The underlying odor near my desk became a smell, then a reek, then and overwhelming stench. Back when it was an odor, I thought it was a misplaced miso soup cup that hadn’t been thrown away. As it got worse, I realized that even miso at it’s worst could not possibly smell like this. Upon further investigation, I discovered that the drinking fountain near my desk had become clogged at some point before someone tried to dump a latte in there 2 weeks before. Wanna know what a rotten latte smells like? Go kill a raccoon and a squirrel. Shove the squirrel up the raccoon’s ass and place it in 2 Hefty SteelSak garbage bags, seal well and place in the sun. After 4 weeks, go cut the bag open and breathe deeply. Don’t like the smell? Well, it isn’t anywhere near as bad as the smell that came out after they took the drinking fountain apart and started to snake out the plumbing in hopes of clearing the clog. No such luck. People tried to be helpful, one person even installed an automatic air freshener that dispensed the Tim Burton version of roses into my air (along with god only knows how many chemicals). I sat in a nasal wonderland of rotten latte, sewer gas, and Chemi-Rose. The drain isn’t fixed but the smell is waning (a little).
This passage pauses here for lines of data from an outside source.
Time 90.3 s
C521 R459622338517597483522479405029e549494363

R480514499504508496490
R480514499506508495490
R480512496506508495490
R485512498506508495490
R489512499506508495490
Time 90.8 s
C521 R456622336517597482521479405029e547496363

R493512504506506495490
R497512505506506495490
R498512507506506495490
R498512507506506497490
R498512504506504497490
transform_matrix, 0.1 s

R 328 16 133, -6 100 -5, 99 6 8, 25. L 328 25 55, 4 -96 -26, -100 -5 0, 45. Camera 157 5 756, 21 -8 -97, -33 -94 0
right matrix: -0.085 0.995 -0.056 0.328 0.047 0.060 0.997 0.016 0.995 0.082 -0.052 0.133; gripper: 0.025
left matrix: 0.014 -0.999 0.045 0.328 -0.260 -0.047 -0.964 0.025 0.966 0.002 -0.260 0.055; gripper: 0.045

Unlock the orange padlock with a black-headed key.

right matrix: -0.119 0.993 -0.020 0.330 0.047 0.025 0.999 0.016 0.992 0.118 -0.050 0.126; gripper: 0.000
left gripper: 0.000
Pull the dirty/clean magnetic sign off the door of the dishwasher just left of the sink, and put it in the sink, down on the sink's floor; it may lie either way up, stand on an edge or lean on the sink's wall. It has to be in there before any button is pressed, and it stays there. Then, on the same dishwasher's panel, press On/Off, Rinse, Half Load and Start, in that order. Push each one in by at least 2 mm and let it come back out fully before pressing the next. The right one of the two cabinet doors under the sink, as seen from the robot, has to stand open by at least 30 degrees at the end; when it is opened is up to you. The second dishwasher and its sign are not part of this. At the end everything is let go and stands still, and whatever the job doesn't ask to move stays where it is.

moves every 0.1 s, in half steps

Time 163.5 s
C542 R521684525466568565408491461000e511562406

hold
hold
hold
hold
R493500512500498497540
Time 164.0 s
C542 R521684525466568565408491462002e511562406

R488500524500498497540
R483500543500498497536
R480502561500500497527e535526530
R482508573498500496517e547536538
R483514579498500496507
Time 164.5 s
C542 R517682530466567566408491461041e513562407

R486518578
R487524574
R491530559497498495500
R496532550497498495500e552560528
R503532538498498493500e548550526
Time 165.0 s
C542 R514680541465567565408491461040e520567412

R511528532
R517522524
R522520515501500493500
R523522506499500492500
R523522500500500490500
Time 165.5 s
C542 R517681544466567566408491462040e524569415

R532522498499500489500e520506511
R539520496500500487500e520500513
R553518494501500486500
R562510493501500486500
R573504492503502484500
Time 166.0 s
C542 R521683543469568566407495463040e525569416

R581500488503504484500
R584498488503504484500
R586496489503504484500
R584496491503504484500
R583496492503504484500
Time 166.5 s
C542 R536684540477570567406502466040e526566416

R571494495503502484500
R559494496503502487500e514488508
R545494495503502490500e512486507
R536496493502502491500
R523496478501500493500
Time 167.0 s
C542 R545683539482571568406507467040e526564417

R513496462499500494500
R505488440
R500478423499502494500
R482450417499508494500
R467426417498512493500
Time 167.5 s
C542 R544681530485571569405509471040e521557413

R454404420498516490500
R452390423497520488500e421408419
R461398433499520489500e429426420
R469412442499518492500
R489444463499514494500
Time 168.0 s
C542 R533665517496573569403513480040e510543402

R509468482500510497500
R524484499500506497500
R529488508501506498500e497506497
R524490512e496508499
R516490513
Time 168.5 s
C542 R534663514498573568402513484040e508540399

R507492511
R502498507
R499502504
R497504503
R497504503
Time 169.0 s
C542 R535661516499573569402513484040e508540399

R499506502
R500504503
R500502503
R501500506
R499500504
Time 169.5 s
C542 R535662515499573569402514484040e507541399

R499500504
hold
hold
I was just handwriting something and I wrote the ‘S’ backwards! Just shoot me now and get it over with.
On a similar note, I am constantly typing ‘I’ and ‘O’ in place of their numerical equivalent.


Watched the NBC show ‘Ed’ last night. I was so entranced by boredom that when I had to vomit in disgust over the lameness of the show, I forgot to open my mouth. As a result my brain is covered in chunks of homemade chicken pot pie.